Um retrato inédito das bibliotecas públicas europeias
O relatório nasce de um mandato aprovado pelo Conselho da União Europeia em 2023, que pediu a um grupo do chamado Método Aberto de Coordenação para documentar o papel cultural, social e democrático das bibliotecas públicas. O resultado é o primeiro levantamento comparável à escala europeia: cerca de 67 mil bibliotecas públicas, 757 milhões de visitas e 75 milhões de utilizadores registados por ano, servidas por perto de 170 mil profissionais — um número que se manteve estável na última década, apesar de as bibliotecas terem passado a servir mais oito milhões de utilizadores. Os autores identificaram dez desafios societais em que as bibliotecas desempenham um papel ativo, da literacia à resiliência democrática, da inclusão social à resposta a catástrofes. Para quem trabalha em educação, dois desses desafios merecem particular atenção: a literacia e a democracia informacional.
A leitura em queda e o regresso da biblioteca como resposta
O relatório arranca este capítulo com um dado que qualquer professor de português reconhece de imediato: 26,2% dos jovens de 15 anos na União Europeia foram classificados como maus leitores no estudo PISA 2022 da OCDE, uma tendência acompanhada por quebras semelhantes a matemática e ciências desde 2018. A consequência, apontam os autores, não se limita à sala de aula: uma literacia limitada compromete a capacidade de participação plena na sociedade e na vida democrática, precisamente numa altura em que o Pacto para as Competências da União Europeia definiu metas ambiciosas de qualificação da população ativa.

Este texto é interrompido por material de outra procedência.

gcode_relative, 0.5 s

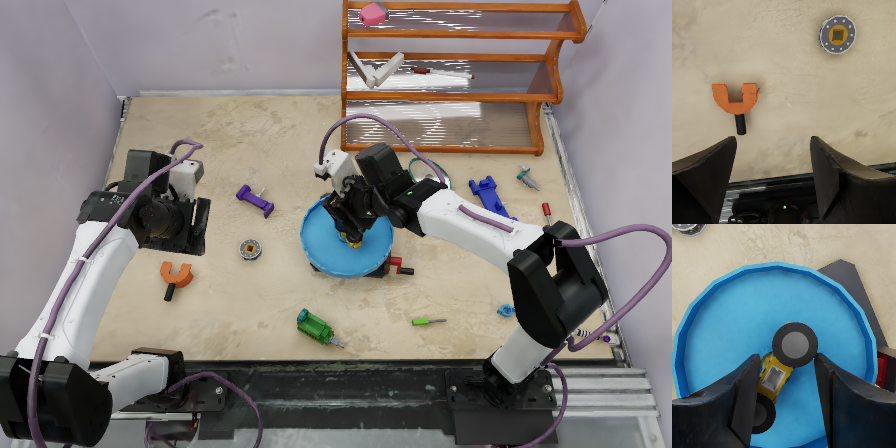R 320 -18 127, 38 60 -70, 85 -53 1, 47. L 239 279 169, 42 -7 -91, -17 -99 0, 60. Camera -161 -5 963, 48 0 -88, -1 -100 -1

É neste ponto que o relatório situa as bibliotecas públicas como parceiras da escola, não como substitutas. O documento é explícito ao descrever as bibliotecas como um complemento ao trabalho essencial das escolas, ajudando a sustentar e reforçar competências de leitura para além do horário letivo. Dois exemplos escolhidos pelos autores ilustram bem essa lógica de complementaridade. A Estratégia Nacional de Literacia 2030 da Finlândia junta educação pré-escolar, escolas, bibliotecas e serviços sociais num único plano municipal de leitura, com indicadores próprios e financiamento garantido até 2025; o programa inclui a distribuição de um «saco de leitura» a cada recém-nascido através dos centros de saúde infantil, com um livro e um convite explícito à biblioteca local. Na Polónia, a campanha «Livro pequeno — grande pessoa» chega, todos os meses, a cerca de 30 mil recém-nascidos em mais de 90% dos hospitais do país, e prolonga-se depois pelas quase sete mil bibliotecas polacas com um sistema de autocolantes e diplomas que transforma a leitura infantil num pequeno ritual de progressão.
Para uma escola portuguesa, o interesse prático destes exemplos não está em copiá-los ponto por ponto, mas no princípio que os une: a leitura por prazer floresce quando a escola, a biblioteca e a família falam a mesma língua sobre o mesmo objetivo, em vez de tratarem a leitura como tarefa exclusivamente escolar.
Bibliotecas contra a desinformação, também em Portugal
O capítulo dedicado à resiliência democrática é, provavelmente, o que mais interessa a um blogue centrado em literacia mediática. O relatório liga diretamente o enfraquecimento da confiança nas instituições, a queda na educação para a cidadania e a propagação de desinformação — sobretudo através das redes sociais — a um enfraquecimento mais amplo da vida democrática europeia. E nota, com alguma franqueza, que o recente Escudo Europeu para a Democracia, apresentado pela Comissão, sublinha a importância da literacia mediática e digital sem, no entanto, reconhecer explicitamente o papel das bibliotecas nesse esforço — uma lacuna que o próprio relatório procura corrigir.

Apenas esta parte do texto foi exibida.